VNA-based THz channel measurement systems and campaigns are summarized in Table I, most of which were implemented focusing on frequencies from 140 GHz to 750 GHz, using directional horn antennas with antenna gain ranging from 15 to 26 dBi. The Tx/Rx distance typically varied from 0.1 to 14 m, and was extended to at most 100 m [39] with RFoF extension. The following describes channel measurement setups and measurements in sequence from smaller to larger covered distances.

TABLE I: VNA-based THz channel measurement systems and campaigns.

First, we mention measurements for distances m focusing on line-of-sight (LoS) scenarios.
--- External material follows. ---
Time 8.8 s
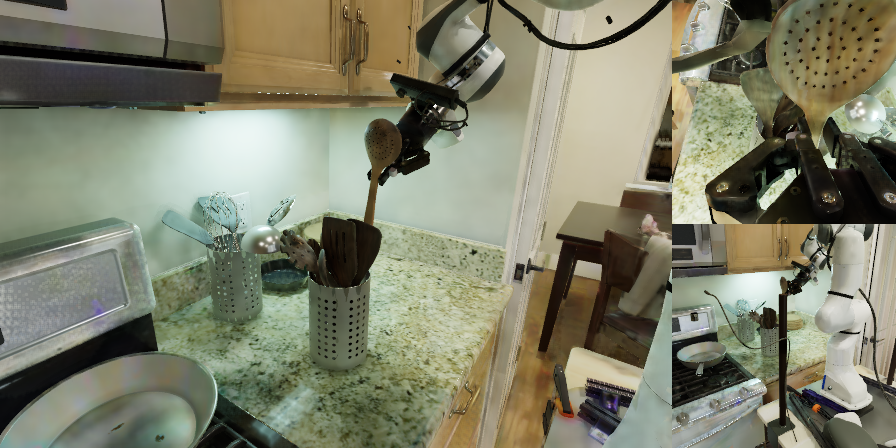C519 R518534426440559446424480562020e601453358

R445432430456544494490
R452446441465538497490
The University of Surrey cooperated with National Physical Laboratory (NPL, Teddington, UK) in establishing a 500-750 GHz channel measurement system using Keysight PNA-X vector network analyzer, configured with Virginia Diodes Inc. (VDI) extender heads, and measured LoS scenarios within 0.23 m distance range in the 500-750 GHz frequency band [45]. Besides, LoS scenarios were measured by Koc University, varying Tx/Rx distance from 0.01 m to 0.95 m at frequencies from 260 GHz to 400 GHz [46], using a VNA combined with a sub-harmonic mixer [46, 47]. They also investigated the effect of linear and angular displacement between the Tx and the Rx, and performed non-line-of-sight (NLoS) measurements with a reflective surface in [47]. Pohang University of Science and Technology (POSTECH, Korea) developed a 270-300 GHz VNA-based channel measurement system, and measured short-distance (0.1-1 m) LoS channels in this frequency band [48].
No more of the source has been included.